Work, Meaning and Identity
The objective of this course is framed by a simple, but fundamental observation: we live in a culture in which a person’s work, her professional activity, has come to play essential roles beyond that of providing means of subsistence. A person’s work plays a determining role in her self-definition and her social standing, that is to say, in her identity and the social recognition she enjoys. And a person’s work makes a crucial contribution to whether or not, and to what extent, she regards her life as meaningful. Accordingly, to regard workers and their professional activities as more or less efficient units in a process of production is an inadequate—not tomention, I suspect, inefficient—view of them.

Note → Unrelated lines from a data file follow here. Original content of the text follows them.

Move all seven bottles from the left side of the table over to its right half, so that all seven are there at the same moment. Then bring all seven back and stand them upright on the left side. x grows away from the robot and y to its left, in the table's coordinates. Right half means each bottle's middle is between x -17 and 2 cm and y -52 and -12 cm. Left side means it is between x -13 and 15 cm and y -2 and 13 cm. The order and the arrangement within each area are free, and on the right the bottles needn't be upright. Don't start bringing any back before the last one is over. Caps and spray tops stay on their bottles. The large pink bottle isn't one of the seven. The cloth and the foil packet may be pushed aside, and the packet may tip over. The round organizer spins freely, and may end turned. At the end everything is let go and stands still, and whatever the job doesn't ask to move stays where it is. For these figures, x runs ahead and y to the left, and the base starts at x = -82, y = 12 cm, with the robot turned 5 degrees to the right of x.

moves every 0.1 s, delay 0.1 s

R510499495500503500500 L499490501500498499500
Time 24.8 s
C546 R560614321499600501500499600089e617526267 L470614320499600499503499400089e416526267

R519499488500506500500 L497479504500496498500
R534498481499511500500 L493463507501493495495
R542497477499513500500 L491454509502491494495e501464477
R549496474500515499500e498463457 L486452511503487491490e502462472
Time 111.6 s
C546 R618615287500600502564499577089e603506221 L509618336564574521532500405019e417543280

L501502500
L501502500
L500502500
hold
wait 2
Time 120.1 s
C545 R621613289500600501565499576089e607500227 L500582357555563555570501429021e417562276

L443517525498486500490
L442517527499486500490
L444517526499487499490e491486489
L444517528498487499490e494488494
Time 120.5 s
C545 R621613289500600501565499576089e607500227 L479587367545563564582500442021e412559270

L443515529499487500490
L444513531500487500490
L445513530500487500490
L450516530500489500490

The objective of this course unit is to examine closely the concept of work, and the various ways in which work contributes to meaning (by involving activities that possess meaning-conferring qualities: e.g., they are “absorbing,” “productive,” “fulfilling,” contributing to “growth” and “development,” etc.) and to identity (by involving a role that allows for self-definition and social recognition, both inside and outside the workplace). If the fundamental observation mentioned earlier is correct, then the importance of a close examination of these concepts is evident: the vicissitudes of these contributions—their presence, absence, or quality—are likely to affect profoundly a person’s relation to her work and therefore her performance of it. The examination of these fundamental concepts will draw on sources from various disciplines (including, philosophy, psychology, and sociology).